Bone broth
The "bone broth" renaissance — glycine, proline, hydroxyproline for collagen synthesis and the paleo tradition.
In 1 minute
What does it provide? Gelatin and collagen amino acids (glycine, proline, hydroxyproline — building blocks of connective tissue and cartilage; Pro-Hyp dipeptide plasma appearance measurable within 1–2 hours), glutamine (food for intestinal epithelial cells), small amounts of minerals (Ca, Mg, P), and in the case of chicken soup, neutrophil-chemotaxis-reducing fractions (Rennard 2000, Chest — the cold mechanism of classic "Jewish penicillin").
How much? 200–300 ml concentrated bone broth daily or 3–4 servings per week. A serving ≈ 4–8 g glycine-proline-hydroxyproline substrate. Yamadera 2007: 3 g glycine before bed improves sleep quality. Shaw 2017: 200 ml + 50 mg vitamin C after exercise raised the collagen synthesis marker (P1NP) in athletes. Optimal cooking: 12–24 hours for beef, 6–10 hours for chicken.

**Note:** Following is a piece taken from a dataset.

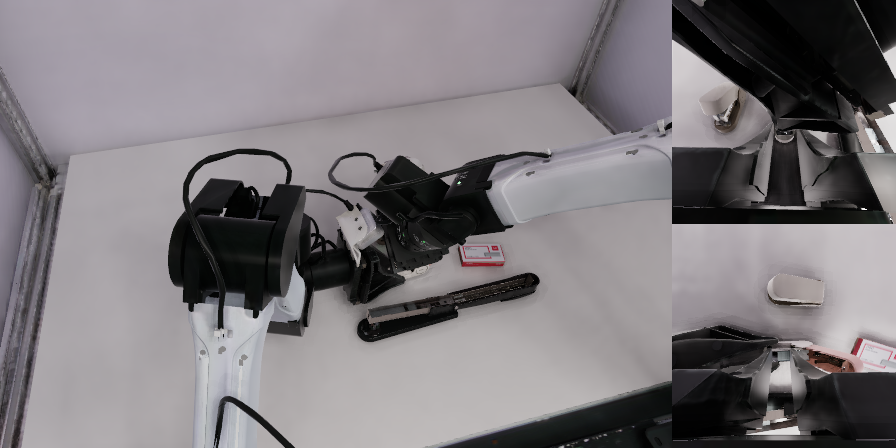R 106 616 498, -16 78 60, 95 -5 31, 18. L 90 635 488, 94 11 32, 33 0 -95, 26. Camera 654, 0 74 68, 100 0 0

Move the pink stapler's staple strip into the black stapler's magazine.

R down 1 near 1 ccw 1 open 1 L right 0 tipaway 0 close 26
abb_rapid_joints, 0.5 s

When to avoid? Histamine intolerance, mastocytosis (long cooking accumulates histamine and tyramine); MAO inhibitor / RIMA / linezolid treatment (hypertensive crisis); CKD 3–5 kidney disease (phosphorus, potassium, protein load); strict low-sodium diet / uncontrolled hypertension (1 serving can be 800–1200 mg Na); cooking beyond 24 hours of industrial/unknown-origin bones (lead leaching, Monro 2013). Detailed contraindications in the dedicated section.
Bone broth is not a new trend: it is found in every major culinary culture. The classic French haute cuisine is built on fond (beef-shank- and bone-based stock), elevated by Auguste Escoffier in Le Guide Culinaire (1903) to a "building block" of modern cuisine — without fond there is "no cooking," he wrote. In Jewish cuisine, chicken soup ("Jüdische Penicillin," "Jewish penicillin") is the Sabbath table and traditional disease-prevention drink; Maimonides in his 12th-century medical treatises already mentions it as a supplemental treatment for cold and asthma. In Central European cuisine, meat broth and bone broth (beef shank, beef bones, chicken or hen with root vegetables, long-cooked) is the traditional Sunday lunch and sick-bed drink — the maternal wisdom that "broth fixes anything that is a cold" is essentially shared across the entire Carpathian Basin.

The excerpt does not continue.